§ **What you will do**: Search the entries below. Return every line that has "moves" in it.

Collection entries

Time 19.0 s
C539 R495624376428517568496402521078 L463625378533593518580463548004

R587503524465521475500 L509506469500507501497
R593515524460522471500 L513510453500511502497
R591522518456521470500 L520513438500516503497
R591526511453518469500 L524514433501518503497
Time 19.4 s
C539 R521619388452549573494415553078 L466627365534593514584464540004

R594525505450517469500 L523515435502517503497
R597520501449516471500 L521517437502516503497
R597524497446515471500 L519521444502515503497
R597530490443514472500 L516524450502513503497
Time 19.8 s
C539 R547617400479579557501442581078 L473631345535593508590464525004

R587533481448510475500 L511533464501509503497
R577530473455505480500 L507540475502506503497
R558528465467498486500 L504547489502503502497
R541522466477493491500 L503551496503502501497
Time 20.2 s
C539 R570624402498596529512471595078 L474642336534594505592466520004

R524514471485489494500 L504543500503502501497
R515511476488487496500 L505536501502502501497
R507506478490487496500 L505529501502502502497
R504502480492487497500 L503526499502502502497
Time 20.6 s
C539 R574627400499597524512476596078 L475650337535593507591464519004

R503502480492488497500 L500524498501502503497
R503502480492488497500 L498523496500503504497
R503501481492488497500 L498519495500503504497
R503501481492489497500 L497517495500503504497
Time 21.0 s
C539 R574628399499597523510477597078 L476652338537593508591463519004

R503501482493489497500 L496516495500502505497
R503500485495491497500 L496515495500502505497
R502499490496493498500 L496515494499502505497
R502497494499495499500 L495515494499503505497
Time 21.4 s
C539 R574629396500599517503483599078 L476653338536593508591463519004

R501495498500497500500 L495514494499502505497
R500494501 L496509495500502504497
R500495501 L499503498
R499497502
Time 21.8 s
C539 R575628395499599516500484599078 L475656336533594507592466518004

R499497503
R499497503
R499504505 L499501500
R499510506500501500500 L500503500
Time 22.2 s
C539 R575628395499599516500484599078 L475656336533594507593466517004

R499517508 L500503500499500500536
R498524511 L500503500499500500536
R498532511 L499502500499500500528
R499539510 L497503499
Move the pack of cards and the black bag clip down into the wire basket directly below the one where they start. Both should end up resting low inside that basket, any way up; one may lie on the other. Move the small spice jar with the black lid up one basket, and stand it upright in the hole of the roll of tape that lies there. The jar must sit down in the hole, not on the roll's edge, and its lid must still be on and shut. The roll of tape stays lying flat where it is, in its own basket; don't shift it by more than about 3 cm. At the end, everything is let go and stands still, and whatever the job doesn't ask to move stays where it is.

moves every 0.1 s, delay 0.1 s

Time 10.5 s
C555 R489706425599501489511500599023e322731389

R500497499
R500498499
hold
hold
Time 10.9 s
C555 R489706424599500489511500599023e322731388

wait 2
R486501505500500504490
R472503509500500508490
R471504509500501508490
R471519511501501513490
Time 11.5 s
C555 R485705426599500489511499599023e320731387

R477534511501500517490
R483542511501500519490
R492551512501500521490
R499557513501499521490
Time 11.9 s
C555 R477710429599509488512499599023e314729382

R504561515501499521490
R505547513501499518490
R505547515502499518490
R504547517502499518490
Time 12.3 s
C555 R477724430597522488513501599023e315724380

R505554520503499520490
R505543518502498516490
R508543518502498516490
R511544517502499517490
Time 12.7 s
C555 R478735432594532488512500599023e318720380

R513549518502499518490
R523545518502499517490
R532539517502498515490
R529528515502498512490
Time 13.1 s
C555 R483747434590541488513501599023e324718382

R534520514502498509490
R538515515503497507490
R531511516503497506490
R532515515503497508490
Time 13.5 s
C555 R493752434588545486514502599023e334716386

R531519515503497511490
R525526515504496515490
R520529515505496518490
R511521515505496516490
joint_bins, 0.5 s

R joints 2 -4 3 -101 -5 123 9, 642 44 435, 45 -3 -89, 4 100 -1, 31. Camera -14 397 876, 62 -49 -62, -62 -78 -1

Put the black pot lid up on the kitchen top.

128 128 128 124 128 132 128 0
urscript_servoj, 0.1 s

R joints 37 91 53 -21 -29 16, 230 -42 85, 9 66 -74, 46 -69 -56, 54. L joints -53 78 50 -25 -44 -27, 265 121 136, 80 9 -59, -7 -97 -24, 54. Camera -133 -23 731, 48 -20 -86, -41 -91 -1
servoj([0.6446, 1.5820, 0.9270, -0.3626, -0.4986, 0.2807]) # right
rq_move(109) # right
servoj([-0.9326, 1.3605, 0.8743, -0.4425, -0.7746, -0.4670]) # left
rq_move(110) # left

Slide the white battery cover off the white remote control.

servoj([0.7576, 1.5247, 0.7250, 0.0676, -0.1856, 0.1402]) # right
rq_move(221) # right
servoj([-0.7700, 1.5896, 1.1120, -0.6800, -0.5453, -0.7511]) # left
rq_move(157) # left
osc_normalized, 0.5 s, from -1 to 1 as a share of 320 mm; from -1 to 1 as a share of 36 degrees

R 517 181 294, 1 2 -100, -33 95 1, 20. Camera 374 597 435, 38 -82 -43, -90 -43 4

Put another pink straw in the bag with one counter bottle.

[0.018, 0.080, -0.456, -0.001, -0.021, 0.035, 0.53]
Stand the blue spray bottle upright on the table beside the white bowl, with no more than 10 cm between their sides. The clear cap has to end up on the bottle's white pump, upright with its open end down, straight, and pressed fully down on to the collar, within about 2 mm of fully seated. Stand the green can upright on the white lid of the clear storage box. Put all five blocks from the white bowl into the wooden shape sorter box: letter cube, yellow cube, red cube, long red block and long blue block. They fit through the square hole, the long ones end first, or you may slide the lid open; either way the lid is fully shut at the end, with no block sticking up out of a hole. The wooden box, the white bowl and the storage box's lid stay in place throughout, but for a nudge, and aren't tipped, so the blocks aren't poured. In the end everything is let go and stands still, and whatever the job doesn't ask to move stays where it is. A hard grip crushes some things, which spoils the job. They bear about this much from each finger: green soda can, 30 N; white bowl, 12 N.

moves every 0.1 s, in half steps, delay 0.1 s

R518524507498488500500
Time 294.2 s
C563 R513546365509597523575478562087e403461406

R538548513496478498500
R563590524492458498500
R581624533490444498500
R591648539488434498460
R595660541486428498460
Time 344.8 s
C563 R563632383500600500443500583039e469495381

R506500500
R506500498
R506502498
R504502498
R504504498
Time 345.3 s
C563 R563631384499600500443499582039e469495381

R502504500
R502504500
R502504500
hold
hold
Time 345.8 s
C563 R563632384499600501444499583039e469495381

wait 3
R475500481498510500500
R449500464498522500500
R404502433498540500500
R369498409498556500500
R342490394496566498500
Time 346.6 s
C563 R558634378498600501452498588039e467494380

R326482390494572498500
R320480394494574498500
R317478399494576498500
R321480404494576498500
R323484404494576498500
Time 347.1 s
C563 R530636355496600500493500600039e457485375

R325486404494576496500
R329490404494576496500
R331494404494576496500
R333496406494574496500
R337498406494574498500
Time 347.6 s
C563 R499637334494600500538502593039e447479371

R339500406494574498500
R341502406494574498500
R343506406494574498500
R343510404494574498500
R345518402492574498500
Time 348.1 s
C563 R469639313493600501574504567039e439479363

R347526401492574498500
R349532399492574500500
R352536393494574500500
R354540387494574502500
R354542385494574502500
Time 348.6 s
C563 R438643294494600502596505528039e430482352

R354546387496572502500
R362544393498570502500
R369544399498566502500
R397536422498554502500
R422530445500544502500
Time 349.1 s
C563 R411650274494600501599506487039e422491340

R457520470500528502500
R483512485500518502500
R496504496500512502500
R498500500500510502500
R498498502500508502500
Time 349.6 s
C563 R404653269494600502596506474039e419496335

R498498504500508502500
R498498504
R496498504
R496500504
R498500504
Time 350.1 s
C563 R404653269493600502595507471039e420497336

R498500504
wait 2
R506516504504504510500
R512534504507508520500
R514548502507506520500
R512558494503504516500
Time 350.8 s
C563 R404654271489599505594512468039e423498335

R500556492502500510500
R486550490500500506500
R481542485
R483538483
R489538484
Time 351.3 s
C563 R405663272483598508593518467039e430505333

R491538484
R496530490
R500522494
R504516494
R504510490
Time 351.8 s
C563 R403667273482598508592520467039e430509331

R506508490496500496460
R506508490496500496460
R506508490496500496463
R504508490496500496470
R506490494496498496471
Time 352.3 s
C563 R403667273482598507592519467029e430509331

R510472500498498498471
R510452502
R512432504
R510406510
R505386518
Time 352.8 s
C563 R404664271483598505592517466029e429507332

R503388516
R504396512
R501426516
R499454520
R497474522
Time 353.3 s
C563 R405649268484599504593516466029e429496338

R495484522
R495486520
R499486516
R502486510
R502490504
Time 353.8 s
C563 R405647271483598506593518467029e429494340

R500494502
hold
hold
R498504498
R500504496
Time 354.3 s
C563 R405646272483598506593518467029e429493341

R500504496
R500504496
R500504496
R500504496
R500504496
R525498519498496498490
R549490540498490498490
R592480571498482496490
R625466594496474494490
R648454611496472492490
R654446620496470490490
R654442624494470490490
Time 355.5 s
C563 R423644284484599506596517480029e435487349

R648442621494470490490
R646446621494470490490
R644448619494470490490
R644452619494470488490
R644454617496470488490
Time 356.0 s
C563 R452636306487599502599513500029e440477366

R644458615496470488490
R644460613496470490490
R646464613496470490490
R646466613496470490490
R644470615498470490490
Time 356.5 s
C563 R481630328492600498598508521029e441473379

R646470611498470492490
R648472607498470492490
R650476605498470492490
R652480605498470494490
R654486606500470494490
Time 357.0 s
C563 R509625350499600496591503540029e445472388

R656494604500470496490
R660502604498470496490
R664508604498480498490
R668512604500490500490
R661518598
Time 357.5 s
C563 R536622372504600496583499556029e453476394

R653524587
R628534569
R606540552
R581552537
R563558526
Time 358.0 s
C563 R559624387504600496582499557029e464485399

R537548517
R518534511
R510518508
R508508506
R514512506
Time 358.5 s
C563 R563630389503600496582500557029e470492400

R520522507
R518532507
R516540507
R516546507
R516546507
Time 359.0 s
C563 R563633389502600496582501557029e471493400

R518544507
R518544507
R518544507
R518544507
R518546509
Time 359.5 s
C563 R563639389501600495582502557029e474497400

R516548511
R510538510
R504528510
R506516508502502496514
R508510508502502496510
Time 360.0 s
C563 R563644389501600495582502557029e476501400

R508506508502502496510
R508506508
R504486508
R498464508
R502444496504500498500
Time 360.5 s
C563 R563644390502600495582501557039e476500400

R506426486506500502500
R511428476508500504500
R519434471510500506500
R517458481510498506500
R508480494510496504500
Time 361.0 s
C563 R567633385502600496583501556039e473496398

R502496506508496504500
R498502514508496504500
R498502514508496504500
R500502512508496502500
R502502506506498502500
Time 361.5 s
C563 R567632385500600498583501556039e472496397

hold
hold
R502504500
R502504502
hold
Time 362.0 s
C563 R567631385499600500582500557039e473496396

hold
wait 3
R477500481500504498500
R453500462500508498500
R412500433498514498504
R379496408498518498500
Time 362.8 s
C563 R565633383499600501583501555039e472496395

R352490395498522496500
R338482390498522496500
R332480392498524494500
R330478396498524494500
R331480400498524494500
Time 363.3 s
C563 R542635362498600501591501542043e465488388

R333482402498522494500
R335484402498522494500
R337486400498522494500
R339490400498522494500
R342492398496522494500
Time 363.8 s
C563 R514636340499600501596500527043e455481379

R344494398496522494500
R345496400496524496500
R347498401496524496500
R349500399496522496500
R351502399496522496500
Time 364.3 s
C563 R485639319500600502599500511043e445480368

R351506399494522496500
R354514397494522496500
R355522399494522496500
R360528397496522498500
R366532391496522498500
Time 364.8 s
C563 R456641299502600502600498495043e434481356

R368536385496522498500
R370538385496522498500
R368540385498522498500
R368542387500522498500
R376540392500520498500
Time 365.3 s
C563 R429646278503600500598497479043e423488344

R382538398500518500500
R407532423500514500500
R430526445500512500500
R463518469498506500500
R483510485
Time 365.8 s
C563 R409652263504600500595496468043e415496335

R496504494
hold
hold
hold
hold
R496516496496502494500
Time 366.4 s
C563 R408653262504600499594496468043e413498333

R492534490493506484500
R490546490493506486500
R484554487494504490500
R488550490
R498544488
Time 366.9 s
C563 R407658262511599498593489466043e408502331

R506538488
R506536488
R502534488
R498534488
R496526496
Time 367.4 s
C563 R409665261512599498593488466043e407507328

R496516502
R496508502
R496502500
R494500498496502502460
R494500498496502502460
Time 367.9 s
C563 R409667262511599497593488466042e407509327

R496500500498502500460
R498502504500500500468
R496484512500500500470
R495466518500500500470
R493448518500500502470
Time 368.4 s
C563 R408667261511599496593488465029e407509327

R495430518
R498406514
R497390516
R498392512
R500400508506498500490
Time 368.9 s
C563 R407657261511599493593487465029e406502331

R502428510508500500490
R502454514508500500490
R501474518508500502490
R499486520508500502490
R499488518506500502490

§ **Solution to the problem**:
moves every 0.1 s, delay 0.1 s
moves every 0.1 s, in half steps, delay 0.1 s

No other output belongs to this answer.